An example architecture within which method and system to provision, on a cloud, a computing application and an associated service provider interface may be implemented is described with reference to an architecture diagram illustrated in FIG. 2. The architecture 200 may include a client computer system 220 (corresponding to the client 110 of FIG. 1) and a hosted service system 220. In one example embodiment, the hosted service system 220 is to provision and manage an enterprise SaaS product utilizing a cloud-based computing service as a virtualization infrastructure. Cloud-based computing services, as shown in FIG. 2, are provided by a virtualization service host 230 and a network storage service 240 (together corresponding to the cloud 120 of FIG. 1). In one embodiment, a hosted service system 220 utilizes Amazon Elastic Compute Cloud (EC2) service as a virtualization service and Amazon Simple Storage Service (Amazon S3) as a network storage service. In some embodiments, the hosted service system 220 may utilize more than one virtualization service host, e.g., one host being Amazon EC2 and another host provided by Adobe Systems Incorporated (that may be viewed as corresponding to the clouds 120 and 150 of FIG. 1). The client computer system 220 and the hosted service system 220 may be in communication with each other via a communications network that may be a public network (e.g., the Internet).

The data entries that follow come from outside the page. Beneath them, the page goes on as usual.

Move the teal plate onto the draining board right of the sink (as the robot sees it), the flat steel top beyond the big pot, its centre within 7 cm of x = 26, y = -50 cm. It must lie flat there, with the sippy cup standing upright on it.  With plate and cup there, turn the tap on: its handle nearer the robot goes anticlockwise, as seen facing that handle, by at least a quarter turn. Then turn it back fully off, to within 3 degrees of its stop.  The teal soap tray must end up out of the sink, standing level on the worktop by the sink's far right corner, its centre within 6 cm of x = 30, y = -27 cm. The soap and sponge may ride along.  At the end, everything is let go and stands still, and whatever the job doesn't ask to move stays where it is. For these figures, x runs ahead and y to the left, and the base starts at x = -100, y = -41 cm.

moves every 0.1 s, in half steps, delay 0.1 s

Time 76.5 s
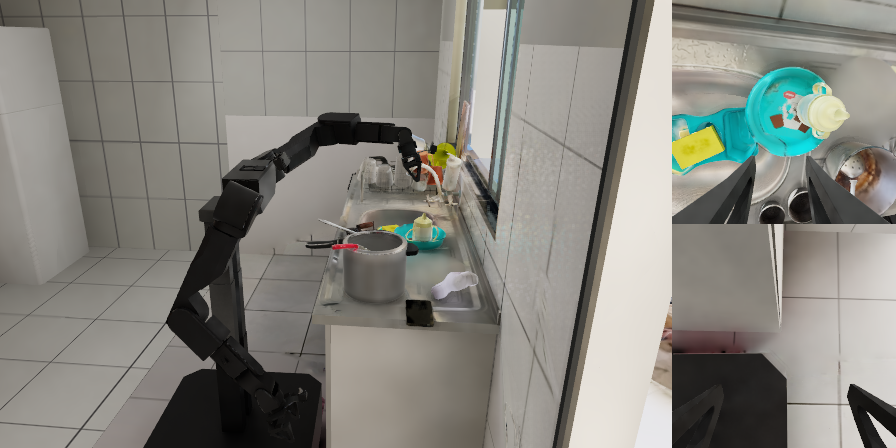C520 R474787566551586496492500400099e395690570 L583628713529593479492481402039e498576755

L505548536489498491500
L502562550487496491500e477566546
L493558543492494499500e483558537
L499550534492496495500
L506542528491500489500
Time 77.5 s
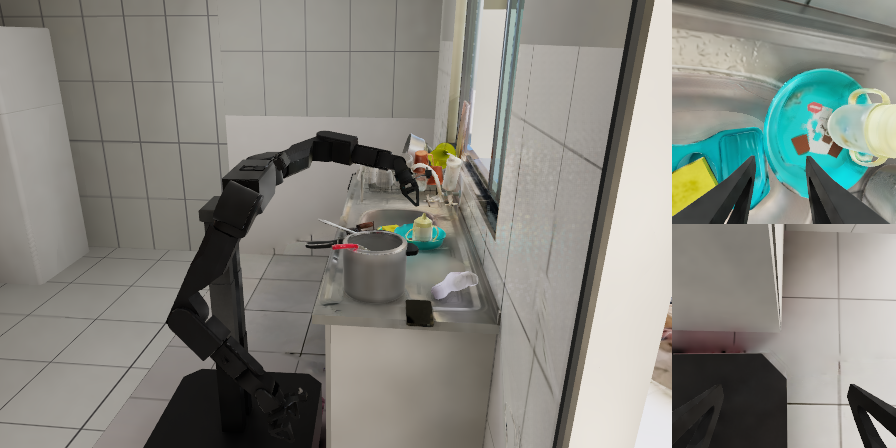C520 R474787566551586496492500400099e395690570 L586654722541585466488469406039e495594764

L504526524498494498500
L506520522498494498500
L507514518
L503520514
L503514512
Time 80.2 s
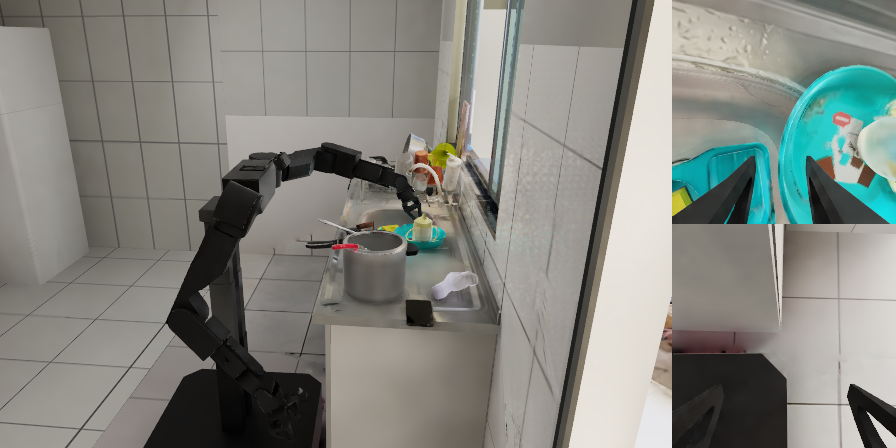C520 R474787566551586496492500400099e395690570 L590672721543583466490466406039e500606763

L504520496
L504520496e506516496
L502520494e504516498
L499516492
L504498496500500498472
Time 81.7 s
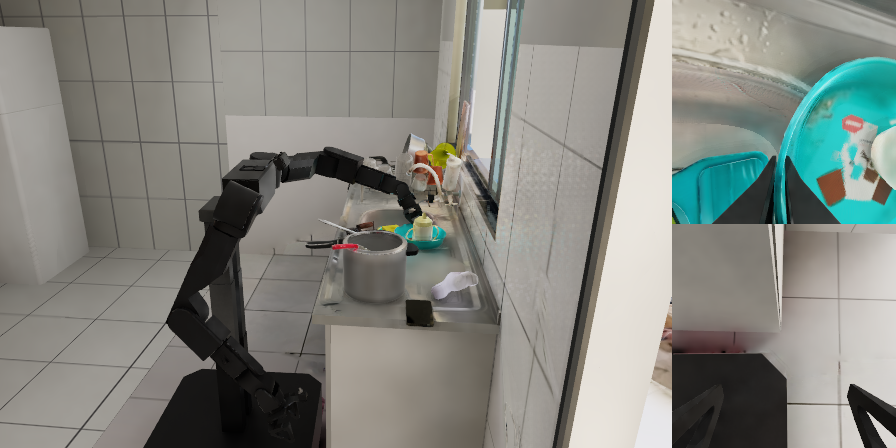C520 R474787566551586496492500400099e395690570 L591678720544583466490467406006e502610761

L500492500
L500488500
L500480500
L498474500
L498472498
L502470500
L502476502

The virtualization service host 230 accesses the storage 144 of the network storage system 140 to obtain one or more machine images in order to load the instance of a virtual machine 232 executing a computing application 231 and a cloud-bursting service 233. In some embodiments, however, the computing application 231 and the cloud-bursting service 233 may be executing on different instances of a virtual machine. Also, while in some embodiments the computing application 231 and the cloud-bursting service 233 may be loaded from the same machine image, in other embodiments the computing application 231 and the cloud-bursting service 233 are loaded from different machine images.
The computing application 231 may be accessed by the client 220 via a browser application 212. As mentioned above, a user in control of the client computer system 220 may send a request to the hosted service system 220 to load the computing application 231. The request may be initiated via a user interface 222 provided by the hosted service system 220 to the client computer system 220 via the browser application 212.
The user interface 222, in one embodiment, provides both an end-user's and a system administrator's view of the computing application 231 and also permits issuing control operations to the computing application 231 and permits viewing the resulting changes in the state of the computing application 231. For example, where a computing application provided by the computing application 231 is a content server, an end-user may manipulate various electronic forms. The user interface 222 may also serve as a source of information for the hosted service system 220, including documentation, downloads, and support. The user interface 222, in one embodiment, uses Adobe® Flex® software, offered by Adobe Systems Incorporated, as the user interface technology for the implementation of the user interface. The user interface 222, in one embodiment, uses an XML (Extensible Markup Language)-based representational state transfer (REST) style secure communications protocol to synchronize its operations with a control server 224. A request to access the user interface 222 may be authenticated using one of a variety of authentication techniques.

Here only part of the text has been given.